First World Problems. I had never even heard of that phrase until two weeks ago. Now it is everywhere. My kids were watching a commercial on TV – the one about the starving children and how your “penny a day” will feed them. My 9 year old asked me, “Mom, why is that fat white man talking about how hungry everyone is? He obviously isn’t hungry.”
My 12 year old chimes in, “Yeah Mom, they could have gotten a really skinny person to talk about it – so it wouldn’t look so bad. He obviously hasn’t missed a meal…”
My 14 year old finished by saying, “I have read that your penny may not even go to that child…how can a penny feed someone all day? It would be more believable if they said they needed $10 a day to feed them.” I was curious – my little skeptics were savvy and full of innocent inquiries, but what did they know about First World Problems? I asked them.
“What is that?” my 9 year old son asked. Exactly. The irony is in the ridiculous title. First World Problems. We all know what kinds of problems Third World countries face – but us?
“I know it’s silly stuff, like not finding a parking space or having a restaurant get your order wrong I guess.” My 12 year old said. She was right – I think. My first guess would have been our own challenges – such as our homeless veterans, our own orphans, our sick who cannot afford insurance…but that is where I would be wrong. My children and grandchildren have to live in this world – First or Third or Whatever…I once explained to my children the Universal Declaration of Human Rights, born after the Holocaust in 1948. I told them we each “own” 30 basic human rights – as does everyone.

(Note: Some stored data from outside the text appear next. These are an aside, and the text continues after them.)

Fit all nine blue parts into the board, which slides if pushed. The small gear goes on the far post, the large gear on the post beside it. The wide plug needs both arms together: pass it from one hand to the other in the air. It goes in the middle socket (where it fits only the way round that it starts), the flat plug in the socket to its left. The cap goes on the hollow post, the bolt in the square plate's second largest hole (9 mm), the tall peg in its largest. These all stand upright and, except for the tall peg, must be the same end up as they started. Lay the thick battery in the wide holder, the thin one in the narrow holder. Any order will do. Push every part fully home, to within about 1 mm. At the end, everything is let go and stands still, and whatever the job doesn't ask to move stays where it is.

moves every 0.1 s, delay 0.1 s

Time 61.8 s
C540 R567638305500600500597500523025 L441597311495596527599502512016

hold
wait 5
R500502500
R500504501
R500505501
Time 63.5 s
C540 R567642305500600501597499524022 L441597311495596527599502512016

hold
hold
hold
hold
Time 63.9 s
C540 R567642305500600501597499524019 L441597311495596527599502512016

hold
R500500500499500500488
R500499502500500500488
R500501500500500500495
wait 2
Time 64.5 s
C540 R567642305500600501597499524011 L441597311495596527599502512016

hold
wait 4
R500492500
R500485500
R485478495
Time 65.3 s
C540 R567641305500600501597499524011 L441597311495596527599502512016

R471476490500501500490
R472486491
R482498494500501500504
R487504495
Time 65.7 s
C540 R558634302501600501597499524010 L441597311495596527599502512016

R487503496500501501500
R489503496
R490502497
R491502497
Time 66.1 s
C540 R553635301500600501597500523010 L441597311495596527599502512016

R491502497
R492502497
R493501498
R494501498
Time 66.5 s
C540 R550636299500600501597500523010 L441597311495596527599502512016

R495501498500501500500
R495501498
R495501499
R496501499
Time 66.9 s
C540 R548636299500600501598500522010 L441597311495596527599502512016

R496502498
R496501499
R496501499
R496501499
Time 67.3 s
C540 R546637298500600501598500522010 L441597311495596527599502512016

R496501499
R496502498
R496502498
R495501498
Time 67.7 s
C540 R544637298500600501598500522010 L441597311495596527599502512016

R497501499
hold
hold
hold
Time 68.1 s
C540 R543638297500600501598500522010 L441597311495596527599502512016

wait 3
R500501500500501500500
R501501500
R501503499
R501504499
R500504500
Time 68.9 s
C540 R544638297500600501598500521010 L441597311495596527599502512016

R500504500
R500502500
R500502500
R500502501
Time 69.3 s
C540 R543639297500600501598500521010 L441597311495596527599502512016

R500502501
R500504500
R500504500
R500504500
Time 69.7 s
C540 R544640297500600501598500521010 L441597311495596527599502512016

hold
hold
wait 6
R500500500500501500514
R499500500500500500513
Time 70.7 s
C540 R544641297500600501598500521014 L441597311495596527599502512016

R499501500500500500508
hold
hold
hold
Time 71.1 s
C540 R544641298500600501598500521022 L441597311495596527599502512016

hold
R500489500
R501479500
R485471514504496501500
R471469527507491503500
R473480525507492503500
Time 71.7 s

They do not teach this stuff in schools – so we had a discussion. We are all born free and equal. We have the right to live, to eat, to have shelter and to have our own convictions and beliefs. We have the right to marry, have families, have nationality, move, speak freely, have asylum, a fair trial, justice, education and the right to own things. The kids thought it made perfect sense – especially the idea that every child in the world deserved a home, food, a family and safety. Those who do not have such things should get help. My daughter even said she would love to send financial aid to other children in our country. Not overseas. She specifically said that since we live here, we should help other kids who are here. She wanted to send money to a Native American family on a reservation – but there are never any advertisements for that kind of thing. Her request to keep her help here at “home” made sense.
And now my parents are home – back from their date night. Perhaps these moments of “me” time are for this: making sense of the world and piecing together the puzzles which are our interactive lives. Heck – I’ve multi-tasked while sitting here – I have diner planned for tomorrow night and a grocery list ready to go. My First World problem of not having enough quiet time is definitely one with which I can live. Silence is golden, but I can never find the duct tape.